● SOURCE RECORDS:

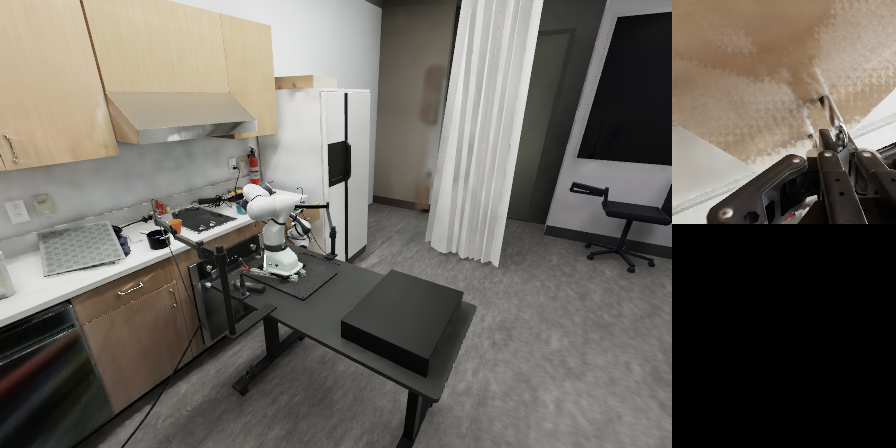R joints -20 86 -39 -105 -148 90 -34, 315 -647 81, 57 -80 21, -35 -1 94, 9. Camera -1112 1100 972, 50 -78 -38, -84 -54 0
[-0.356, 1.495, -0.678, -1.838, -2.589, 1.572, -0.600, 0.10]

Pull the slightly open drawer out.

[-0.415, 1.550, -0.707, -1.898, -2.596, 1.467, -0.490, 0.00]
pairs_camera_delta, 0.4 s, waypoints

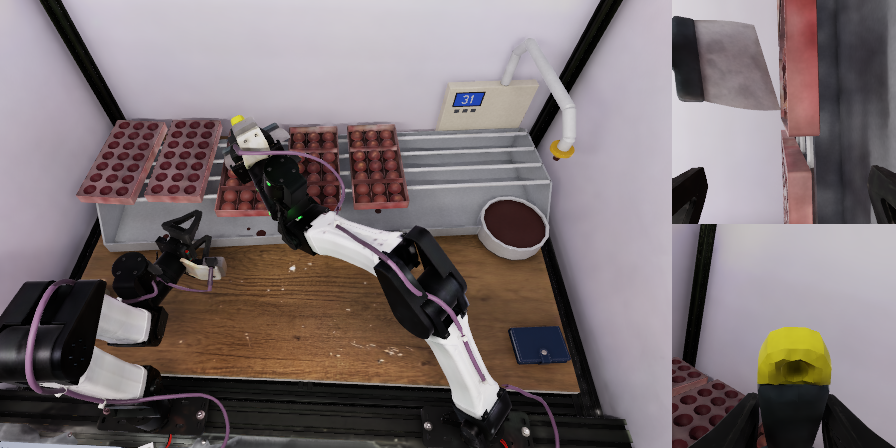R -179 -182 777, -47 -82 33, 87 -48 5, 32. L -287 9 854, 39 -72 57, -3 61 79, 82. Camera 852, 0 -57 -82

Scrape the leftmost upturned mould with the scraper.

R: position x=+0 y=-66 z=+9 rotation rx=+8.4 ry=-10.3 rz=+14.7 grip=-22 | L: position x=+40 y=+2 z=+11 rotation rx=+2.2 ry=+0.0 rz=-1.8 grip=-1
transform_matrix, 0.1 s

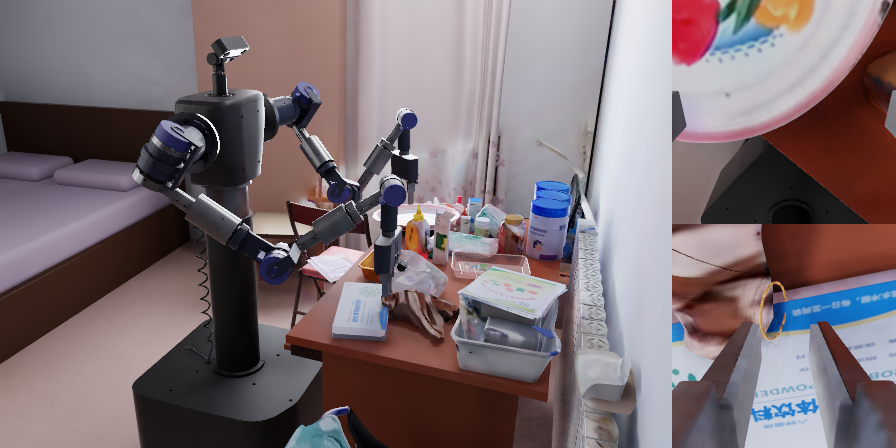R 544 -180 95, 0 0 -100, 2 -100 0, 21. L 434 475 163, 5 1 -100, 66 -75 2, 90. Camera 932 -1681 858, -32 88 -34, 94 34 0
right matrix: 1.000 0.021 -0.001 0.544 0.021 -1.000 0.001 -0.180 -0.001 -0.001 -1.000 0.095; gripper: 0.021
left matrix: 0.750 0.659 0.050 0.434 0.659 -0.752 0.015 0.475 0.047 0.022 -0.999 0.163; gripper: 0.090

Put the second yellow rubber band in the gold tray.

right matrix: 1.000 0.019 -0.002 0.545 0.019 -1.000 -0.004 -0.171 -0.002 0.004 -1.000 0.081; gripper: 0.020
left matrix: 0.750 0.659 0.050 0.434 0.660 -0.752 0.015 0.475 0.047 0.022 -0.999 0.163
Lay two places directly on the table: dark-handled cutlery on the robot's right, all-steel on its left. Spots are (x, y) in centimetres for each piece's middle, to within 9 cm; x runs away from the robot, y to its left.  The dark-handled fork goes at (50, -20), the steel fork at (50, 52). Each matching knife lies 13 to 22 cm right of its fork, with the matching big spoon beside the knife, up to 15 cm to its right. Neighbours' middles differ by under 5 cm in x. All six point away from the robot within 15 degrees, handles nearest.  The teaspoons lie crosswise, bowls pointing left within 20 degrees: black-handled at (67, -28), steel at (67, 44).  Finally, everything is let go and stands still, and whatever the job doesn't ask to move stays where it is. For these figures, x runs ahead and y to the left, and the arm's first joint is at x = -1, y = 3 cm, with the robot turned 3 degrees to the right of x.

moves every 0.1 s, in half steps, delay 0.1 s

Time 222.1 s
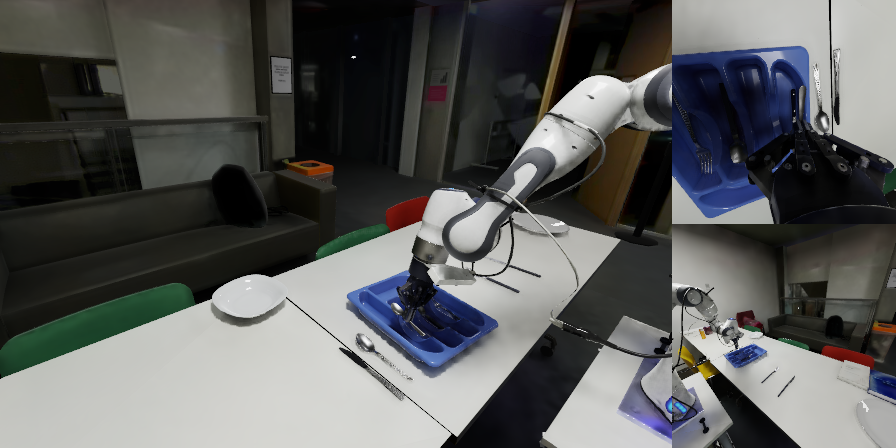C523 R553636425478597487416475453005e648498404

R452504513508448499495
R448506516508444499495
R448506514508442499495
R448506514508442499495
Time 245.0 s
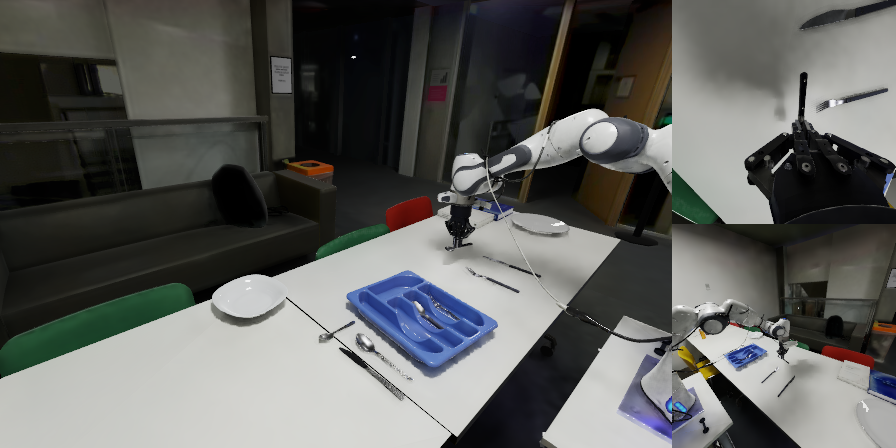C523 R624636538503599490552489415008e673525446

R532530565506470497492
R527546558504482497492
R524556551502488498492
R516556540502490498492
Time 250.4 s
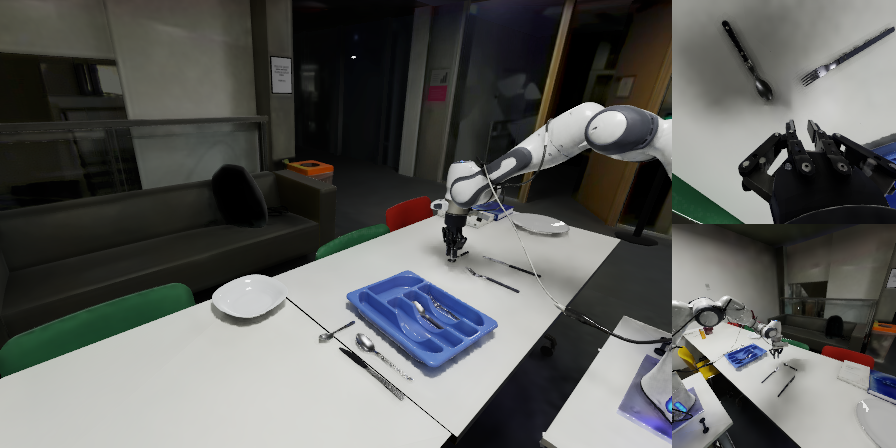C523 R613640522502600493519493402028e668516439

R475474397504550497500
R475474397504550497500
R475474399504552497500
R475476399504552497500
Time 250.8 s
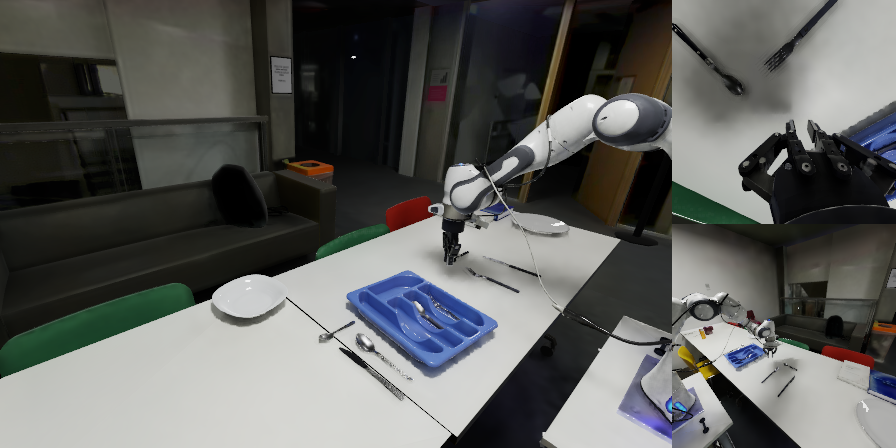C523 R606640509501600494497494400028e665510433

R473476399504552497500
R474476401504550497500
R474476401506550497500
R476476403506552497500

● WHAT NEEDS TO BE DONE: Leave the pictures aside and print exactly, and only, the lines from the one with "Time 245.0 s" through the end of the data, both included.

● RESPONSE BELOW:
Time 245.0 s
C523 R624636538503599490552489415008e673525446

R532530565506470497492
R527546558504482497492
R524556551502488498492
R516556540502490498492
Time 250.4 s
C523 R613640522502600493519493402028e668516439

R475474397504550497500
R475474397504550497500
R475474399504552497500
R475476399504552497500
Time 250.8 s
C523 R606640509501600494497494400028e665510433

R473476399504552497500
R474476401504550497500
R474476401506550497500
R476476403506552497500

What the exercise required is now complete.